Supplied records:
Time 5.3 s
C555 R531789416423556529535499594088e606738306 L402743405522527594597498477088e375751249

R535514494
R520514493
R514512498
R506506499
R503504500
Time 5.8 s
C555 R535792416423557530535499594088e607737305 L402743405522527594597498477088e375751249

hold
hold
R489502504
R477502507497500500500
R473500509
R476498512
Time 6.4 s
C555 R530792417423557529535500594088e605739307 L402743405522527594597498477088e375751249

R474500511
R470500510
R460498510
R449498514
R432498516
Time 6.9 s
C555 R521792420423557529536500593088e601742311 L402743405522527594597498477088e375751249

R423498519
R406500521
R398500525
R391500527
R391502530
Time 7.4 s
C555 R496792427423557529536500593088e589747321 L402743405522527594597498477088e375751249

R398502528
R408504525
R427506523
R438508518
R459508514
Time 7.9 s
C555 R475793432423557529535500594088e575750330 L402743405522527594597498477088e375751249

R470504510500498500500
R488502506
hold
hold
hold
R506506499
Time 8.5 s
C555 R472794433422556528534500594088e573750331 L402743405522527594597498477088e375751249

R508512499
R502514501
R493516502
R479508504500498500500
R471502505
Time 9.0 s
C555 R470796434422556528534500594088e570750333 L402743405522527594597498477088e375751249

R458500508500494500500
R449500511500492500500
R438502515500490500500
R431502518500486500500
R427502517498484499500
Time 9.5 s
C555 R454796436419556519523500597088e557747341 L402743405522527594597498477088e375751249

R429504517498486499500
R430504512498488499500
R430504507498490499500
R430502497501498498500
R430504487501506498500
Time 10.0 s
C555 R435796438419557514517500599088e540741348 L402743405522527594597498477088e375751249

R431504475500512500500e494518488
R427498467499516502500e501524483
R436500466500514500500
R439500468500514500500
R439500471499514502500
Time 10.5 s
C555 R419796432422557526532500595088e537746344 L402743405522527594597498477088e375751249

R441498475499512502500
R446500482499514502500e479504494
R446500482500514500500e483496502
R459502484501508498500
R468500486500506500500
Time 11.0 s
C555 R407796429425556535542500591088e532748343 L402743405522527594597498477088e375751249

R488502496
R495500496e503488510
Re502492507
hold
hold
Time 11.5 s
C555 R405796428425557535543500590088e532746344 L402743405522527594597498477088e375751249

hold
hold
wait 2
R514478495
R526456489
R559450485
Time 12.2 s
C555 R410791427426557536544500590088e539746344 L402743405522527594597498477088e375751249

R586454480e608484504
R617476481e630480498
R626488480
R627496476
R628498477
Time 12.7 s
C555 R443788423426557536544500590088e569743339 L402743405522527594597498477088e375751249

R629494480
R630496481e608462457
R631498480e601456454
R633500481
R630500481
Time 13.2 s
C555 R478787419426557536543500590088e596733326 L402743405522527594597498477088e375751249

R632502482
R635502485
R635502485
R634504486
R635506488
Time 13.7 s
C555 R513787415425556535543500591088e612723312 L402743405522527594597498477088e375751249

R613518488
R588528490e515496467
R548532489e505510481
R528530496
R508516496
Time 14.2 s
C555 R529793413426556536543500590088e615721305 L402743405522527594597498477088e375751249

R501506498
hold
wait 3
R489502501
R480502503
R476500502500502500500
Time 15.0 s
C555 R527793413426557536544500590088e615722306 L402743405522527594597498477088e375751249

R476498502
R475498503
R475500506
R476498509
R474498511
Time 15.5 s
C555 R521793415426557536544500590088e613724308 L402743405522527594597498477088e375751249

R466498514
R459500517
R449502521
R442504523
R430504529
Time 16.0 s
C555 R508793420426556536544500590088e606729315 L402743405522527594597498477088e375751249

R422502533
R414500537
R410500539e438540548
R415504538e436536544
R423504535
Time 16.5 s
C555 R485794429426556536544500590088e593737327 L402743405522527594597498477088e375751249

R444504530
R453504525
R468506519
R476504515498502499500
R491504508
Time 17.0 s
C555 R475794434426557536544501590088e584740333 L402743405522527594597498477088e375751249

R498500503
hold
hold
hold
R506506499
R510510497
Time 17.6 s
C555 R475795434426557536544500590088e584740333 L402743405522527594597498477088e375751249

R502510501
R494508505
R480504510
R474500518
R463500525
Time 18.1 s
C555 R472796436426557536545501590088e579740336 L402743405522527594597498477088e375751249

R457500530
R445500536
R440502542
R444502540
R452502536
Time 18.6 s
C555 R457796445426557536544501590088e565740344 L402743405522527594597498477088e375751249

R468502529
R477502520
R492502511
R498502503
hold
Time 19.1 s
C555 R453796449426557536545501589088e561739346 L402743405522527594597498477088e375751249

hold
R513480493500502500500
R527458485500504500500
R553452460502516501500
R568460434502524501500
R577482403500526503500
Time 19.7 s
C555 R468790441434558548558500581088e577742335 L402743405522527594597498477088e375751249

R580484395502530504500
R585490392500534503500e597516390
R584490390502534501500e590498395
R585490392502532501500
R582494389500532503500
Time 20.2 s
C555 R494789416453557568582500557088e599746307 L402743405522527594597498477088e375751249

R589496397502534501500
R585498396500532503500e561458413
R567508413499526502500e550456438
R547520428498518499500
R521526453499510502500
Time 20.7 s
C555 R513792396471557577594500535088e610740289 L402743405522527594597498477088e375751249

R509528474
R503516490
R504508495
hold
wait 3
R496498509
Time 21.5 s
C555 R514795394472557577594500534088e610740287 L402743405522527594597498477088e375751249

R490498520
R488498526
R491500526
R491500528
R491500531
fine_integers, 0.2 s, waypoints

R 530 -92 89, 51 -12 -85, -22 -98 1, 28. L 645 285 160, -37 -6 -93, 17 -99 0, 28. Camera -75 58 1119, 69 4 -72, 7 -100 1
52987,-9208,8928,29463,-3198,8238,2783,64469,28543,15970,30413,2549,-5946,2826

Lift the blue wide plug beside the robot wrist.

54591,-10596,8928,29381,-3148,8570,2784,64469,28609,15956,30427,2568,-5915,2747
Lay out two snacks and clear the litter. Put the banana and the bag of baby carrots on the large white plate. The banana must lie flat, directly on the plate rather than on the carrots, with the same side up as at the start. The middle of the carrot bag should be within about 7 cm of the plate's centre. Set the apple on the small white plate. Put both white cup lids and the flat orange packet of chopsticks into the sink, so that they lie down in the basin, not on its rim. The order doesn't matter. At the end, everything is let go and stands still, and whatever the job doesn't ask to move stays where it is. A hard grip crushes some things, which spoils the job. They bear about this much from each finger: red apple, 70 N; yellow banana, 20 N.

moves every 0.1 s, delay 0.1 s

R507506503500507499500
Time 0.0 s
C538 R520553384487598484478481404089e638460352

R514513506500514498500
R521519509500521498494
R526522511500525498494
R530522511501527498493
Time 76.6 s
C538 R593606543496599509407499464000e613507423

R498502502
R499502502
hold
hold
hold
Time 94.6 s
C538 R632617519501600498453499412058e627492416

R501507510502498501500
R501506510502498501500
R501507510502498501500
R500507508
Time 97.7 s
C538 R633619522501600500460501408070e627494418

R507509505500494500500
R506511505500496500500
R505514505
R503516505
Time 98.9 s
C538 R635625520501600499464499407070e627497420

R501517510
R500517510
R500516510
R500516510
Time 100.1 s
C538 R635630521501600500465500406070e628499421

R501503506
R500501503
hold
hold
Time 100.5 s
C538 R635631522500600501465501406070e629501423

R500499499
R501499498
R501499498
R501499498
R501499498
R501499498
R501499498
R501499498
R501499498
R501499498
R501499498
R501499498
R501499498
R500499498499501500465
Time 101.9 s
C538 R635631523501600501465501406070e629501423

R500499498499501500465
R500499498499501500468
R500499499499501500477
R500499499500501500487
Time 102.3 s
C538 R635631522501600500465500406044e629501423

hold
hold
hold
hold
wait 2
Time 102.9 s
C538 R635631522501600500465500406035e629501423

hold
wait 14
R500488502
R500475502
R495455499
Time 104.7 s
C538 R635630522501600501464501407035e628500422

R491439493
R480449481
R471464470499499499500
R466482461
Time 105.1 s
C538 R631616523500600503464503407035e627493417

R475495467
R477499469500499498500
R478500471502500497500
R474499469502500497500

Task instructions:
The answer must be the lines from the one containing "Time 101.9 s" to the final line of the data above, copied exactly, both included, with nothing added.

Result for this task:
Time 101.9 s
C538 R635631523501600501465501406070e629501423

R500499498499501500465
R500499498499501500468
R500499499499501500477
R500499499500501500487
Time 102.3 s
C538 R635631522501600500465500406044e629501423

hold
hold
hold
hold
wait 2
Time 102.9 s
C538 R635631522501600500465500406035e629501423

hold
wait 14
R500488502
R500475502
R495455499
Time 104.7 s
C538 R635630522501600501464501407035e628500422

R491439493
R480449481
R471464470499499499500
R466482461
Time 105.1 s
C538 R631616523500600503464503407035e627493417

R475495467
R477499469500499498500
R478500471502500497500
R474499469502500497500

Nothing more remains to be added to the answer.